61 US 149 Joseph Lyon v. John Bertram Alexander H Twombly and Edwin Lamson
61 U.S. 149
20 How. 149
15 L.Ed. 847
JOSEPH H. LYON, PLAINTIFF IN ERROR,
JOHN BERTRAM, ALEXANDER H. TWOMBLY, AND EDWIN LAMSON.
December Term, 1857
THIS case was brought up, by writ of error, from the Circuit Court of the United States for the district of California.
The facts are particularly stated in the opinion of the court.
It was argued by Mr. Brent and Mr. Poe for the plaintiff in error, and Mr. Fessenden for the defendants.

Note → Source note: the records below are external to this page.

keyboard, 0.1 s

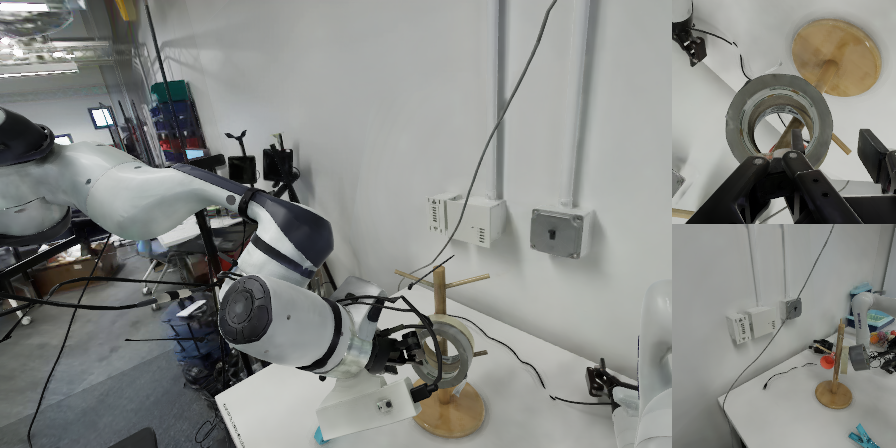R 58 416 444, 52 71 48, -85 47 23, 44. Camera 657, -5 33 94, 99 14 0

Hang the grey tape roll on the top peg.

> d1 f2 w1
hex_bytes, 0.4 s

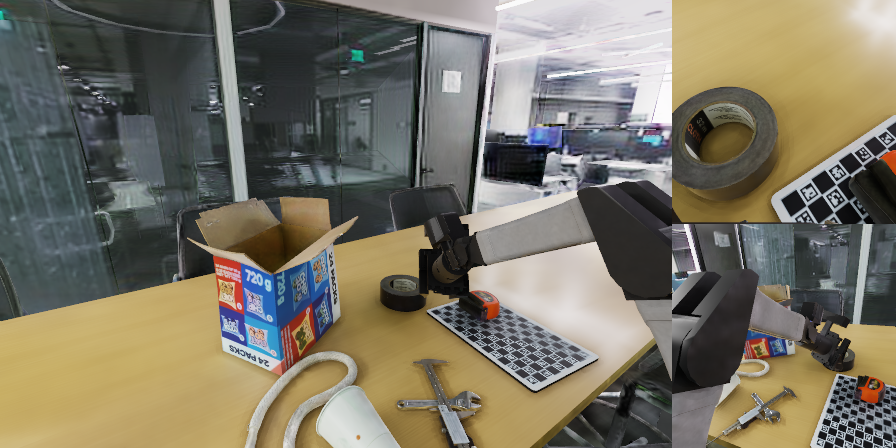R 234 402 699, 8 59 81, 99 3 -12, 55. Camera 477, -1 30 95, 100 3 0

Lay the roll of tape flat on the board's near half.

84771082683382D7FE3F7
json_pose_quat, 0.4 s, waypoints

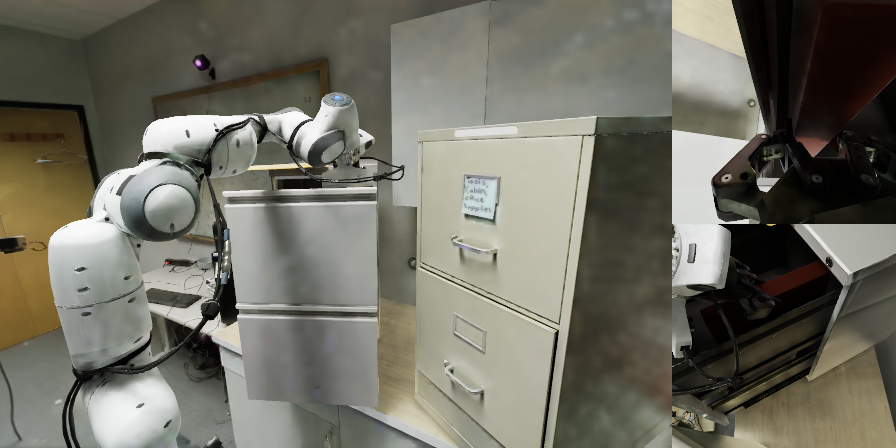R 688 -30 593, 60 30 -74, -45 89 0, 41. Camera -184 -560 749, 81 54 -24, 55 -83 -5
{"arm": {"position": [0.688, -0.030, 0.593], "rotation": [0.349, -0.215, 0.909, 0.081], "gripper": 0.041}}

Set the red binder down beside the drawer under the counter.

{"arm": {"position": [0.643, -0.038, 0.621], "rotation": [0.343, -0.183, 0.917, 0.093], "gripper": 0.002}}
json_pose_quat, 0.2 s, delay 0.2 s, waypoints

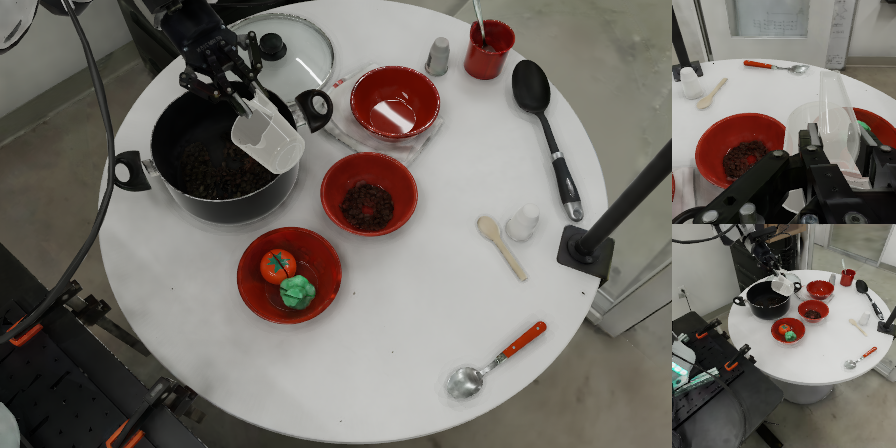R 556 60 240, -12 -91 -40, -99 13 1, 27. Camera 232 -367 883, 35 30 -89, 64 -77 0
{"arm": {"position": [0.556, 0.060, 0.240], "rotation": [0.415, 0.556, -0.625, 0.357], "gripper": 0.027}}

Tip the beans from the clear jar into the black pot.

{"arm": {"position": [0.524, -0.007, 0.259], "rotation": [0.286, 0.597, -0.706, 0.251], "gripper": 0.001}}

The counsel for the plaintiff in error, after stating their objections to the pleadings in the case, and also those which were founded on the statute of limitations in California, contended that this was not an entire contract for the purchase of the whole cargo, but only for so much of it as was branded Haxall; that the description of the quality was material; that Lyon, if had chosen, could have declined to receive any part of the cargo; that the acceptance of a part, under the circumstances, did not affect his right to repudiate the residue.
Mr. Fessenden contended that the contract was entire; that it was an executed contract; that the term Haxall was descriptive merely, and not material; that if it was material, then it was an express warranty upon which the purchaser must rely, without rescinding the contract; and that the acceptance of a part was an acceptance of the whole.
Mr. Justice CAMPBELL delivered the opinion of the court.
This suit was commenced by the defendants in error, to recover the price for a cargo of flour, bargained and sold to the plaintiff in error, in the city of San Francisco. The judgment of the Circuit Court was rendered upon a special verdict in favor of the plaintiffs in that court. The verdict finds that on the 13th January, 1853, the plaintiffs, and Flint, Peabody, & Co., were, jointly, the owners of a cargo of flour, consisting of two thousand barrels, branded, and which were in fact Gallego, then being on the barque Ork, lying at a public wharf in San Francisco, and composing its entire cargo of flour, which inspected 1,771 barrels superfine, and 229 bad.
The firm of Flint, Peabody, & Co., as agents and part owners, on the day aforesaid, concluded the following agreement with the defendant:SAN FRANCISCO, January 13, 1853.
Sold this day to Joseph H. Lyon, Esq., a cargo of Haxall flour, now on board the barque Ork, lying in this harbor, being about two thousand barrels, on the following terms and conditions, viz: Joseph H. Lyon, Esq., agrees to pay Messrs. Flint, Peabody, & Co., thirty dollars per barrel for such as shall inspect superfine, and twenty-seven dollars per barrel for such as shall inspect bad; payment to be made as it may be delivered, and to be received and paid for on or before the expiration of three weeks from date.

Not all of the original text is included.